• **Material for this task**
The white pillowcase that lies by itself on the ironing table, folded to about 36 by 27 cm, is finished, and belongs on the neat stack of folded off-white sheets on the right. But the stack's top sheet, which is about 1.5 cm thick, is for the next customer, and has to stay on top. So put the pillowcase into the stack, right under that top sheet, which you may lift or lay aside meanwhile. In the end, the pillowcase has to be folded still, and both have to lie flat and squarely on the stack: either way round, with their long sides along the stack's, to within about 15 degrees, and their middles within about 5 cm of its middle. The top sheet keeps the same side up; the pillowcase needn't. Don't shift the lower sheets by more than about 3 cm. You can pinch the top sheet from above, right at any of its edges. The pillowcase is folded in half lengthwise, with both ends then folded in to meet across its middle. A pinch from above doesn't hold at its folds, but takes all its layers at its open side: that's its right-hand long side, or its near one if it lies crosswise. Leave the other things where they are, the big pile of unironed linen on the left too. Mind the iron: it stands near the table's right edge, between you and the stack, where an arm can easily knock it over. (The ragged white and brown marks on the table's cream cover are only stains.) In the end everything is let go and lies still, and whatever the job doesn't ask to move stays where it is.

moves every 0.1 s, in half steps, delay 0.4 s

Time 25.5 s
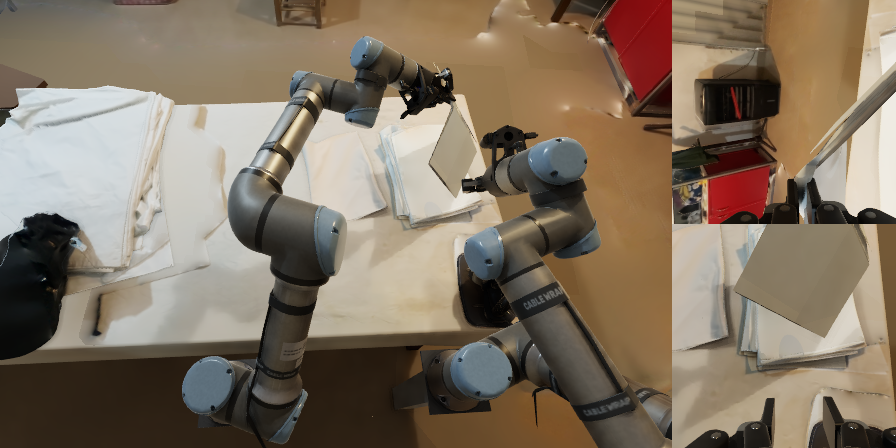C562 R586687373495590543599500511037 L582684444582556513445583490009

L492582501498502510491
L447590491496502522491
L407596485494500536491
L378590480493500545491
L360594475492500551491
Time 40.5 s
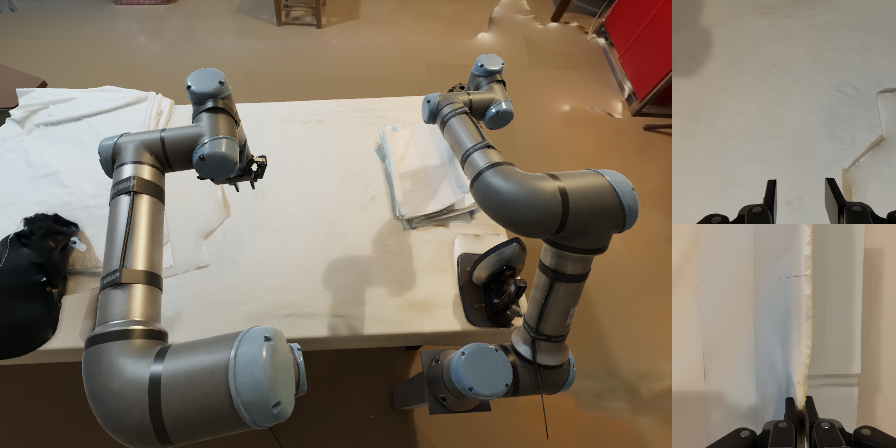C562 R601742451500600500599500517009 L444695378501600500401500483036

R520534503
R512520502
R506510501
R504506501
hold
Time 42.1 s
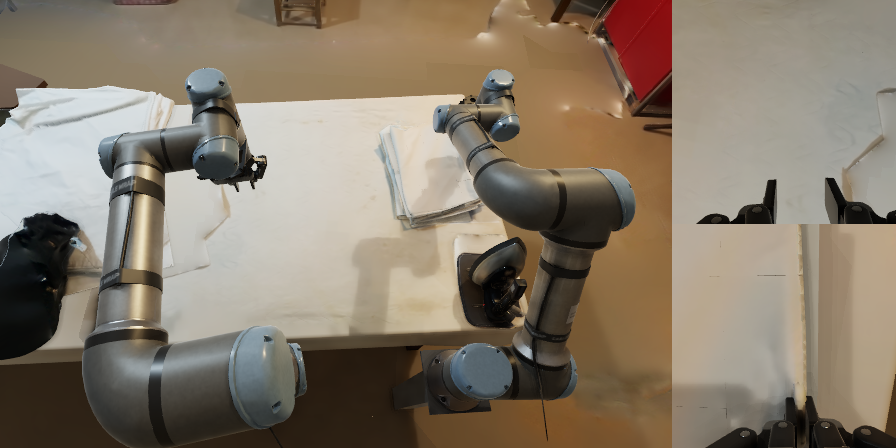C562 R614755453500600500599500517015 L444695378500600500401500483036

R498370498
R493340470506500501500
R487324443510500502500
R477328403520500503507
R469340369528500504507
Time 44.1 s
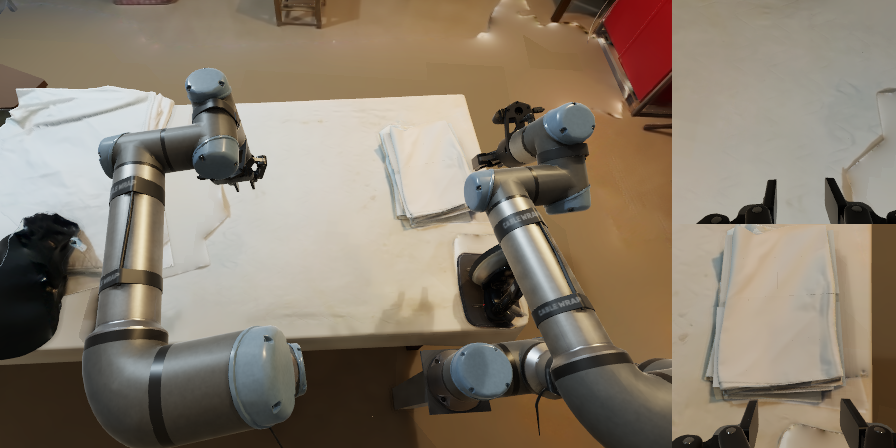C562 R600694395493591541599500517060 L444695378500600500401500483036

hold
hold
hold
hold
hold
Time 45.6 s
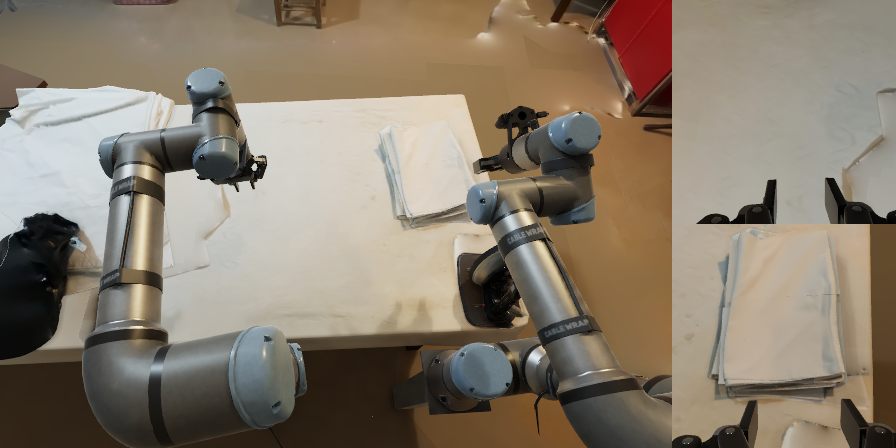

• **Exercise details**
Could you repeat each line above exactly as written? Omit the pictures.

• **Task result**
The white pillowcase that lies by itself on the ironing table, folded to about 36 by 27 cm, is finished, and belongs on the neat stack of folded off-white sheets on the right. But the stack's top sheet, which is about 1.5 cm thick, is for the next customer, and has to stay on top. So put the pillowcase into the stack, right under that top sheet, which you may lift or lay aside meanwhile. In the end, the pillowcase has to be folded still, and both have to lie flat and squarely on the stack: either way round, with their long sides along the stack's, to within about 15 degrees, and their middles within about 5 cm of its middle. The top sheet keeps the same side up; the pillowcase needn't. Don't shift the lower sheets by more than about 3 cm. You can pinch the top sheet from above, right at any of its edges. The pillowcase is folded in half lengthwise, with both ends then folded in to meet across its middle. A pinch from above doesn't hold at its folds, but takes all its layers at its open side: that's its right-hand long side, or its near one if it lies crosswise. Leave the other things where they are, the big pile of unironed linen on the left too. Mind the iron: it stands near the table's right edge, between you and the stack, where an arm can easily knock it over. (The ragged white and brown marks on the table's cream cover are only stains.) In the end everything is let go and lies still, and whatever the job doesn't ask to move stays where it is.

moves every 0.1 s, in half steps, delay 0.4 s

Time 25.5 s
C562 R586687373495590543599500511037 L582684444582556513445583490009

L492582501498502510491
L447590491496502522491
L407596485494500536491
L378590480493500545491
L360594475492500551491
Time 40.5 s
C562 R601742451500600500599500517009 L444695378501600500401500483036

R520534503
R512520502
R506510501
R504506501
hold
Time 42.1 s
C562 R614755453500600500599500517015 L444695378500600500401500483036

R498370498
R493340470506500501500
R487324443510500502500
R477328403520500503507
R469340369528500504507
Time 44.1 s
C562 R600694395493591541599500517060 L444695378500600500401500483036

hold
hold
hold
hold
hold
Time 45.6 s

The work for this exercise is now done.